Recently, PubChem has published a specification for its Power User Gateway (PUG). This interface allows enterprising users to retrieve selected PubChem data via an XML-based Web service. The text-oriented cluster of Entrez databases has been accessible for a long time via similarly structured access modules termed Eutils. Eutils also support access to the text components of the PubChem deposition structure and standardized compound databases. Finally, individual record downloads and similar operations are possible via creatively crafted Web URLs, mimicking those encountered in interactive sessions.

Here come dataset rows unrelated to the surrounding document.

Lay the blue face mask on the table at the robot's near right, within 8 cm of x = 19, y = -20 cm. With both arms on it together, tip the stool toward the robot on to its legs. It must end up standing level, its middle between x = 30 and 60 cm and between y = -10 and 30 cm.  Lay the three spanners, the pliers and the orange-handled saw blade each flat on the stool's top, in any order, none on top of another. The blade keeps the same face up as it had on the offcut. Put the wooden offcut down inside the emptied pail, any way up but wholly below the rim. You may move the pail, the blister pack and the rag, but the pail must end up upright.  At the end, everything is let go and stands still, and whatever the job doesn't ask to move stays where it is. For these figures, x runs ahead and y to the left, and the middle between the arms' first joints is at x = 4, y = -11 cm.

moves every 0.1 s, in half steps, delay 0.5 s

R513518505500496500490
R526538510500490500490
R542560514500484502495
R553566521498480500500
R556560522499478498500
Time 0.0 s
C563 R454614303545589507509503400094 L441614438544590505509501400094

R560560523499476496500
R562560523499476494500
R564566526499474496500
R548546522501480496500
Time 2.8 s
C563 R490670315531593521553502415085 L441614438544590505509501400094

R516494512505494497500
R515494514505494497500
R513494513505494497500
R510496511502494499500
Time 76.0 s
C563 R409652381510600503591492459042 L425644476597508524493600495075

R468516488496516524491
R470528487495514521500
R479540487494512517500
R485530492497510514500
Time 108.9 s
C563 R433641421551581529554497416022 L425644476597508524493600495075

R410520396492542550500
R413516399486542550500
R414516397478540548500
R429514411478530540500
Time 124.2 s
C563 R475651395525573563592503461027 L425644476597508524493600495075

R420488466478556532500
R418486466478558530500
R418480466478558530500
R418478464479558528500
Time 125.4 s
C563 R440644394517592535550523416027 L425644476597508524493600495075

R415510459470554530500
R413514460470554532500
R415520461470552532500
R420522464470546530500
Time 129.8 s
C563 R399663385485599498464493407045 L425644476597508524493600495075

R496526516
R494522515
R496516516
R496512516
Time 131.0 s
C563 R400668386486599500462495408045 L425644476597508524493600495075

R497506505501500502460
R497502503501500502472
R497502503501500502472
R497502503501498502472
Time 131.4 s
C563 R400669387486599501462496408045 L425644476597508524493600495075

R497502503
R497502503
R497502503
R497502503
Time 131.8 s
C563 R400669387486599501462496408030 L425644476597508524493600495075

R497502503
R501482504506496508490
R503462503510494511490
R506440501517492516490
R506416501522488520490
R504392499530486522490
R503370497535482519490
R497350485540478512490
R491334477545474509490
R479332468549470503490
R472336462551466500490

By virtue of these mechanisms, PubChem does in principle provide a larger degree of programmatic accessibility than other chemistry Web databases. Nevertheless, they are extremely difficult to use in their native, raw form.
In order to address this difficulty, we have implemented a virtual file I/O module for the Cactvs Chemoinformatics Toolkit. It provides access to the PubChem compound database as a virtual file. The supported feature set starts with simple record-based I/O and extends to the execution of structure queries of higher complexity than possible via the PUG. Users of the toolkit may now script the same toolkit commands for the PubChem database as they can for a local read-only structure file. Behind the scenes, the I/O module leverages the described three access mechanisms in an optimized fashion, re-routing as many of the operations needed to perform the command to the PubChem servers as possible, but also transparently utilizing downloaded records for local processing in case operations are requested which exceed the capabilities of the systems operating on the PubChem site. A strength of our implementation is that it fully understands the native ASN.1 data specification for the database contents and is therefore not restricted to working on the sometimes coarse approximations of structure configuration which are available as SD-file records.
With this work, we think we are presenting the first usable solution for scripted access to the PubChem database. Given its emerging importance for drug-related research, we hope that this software will be generally useful for a broad audience.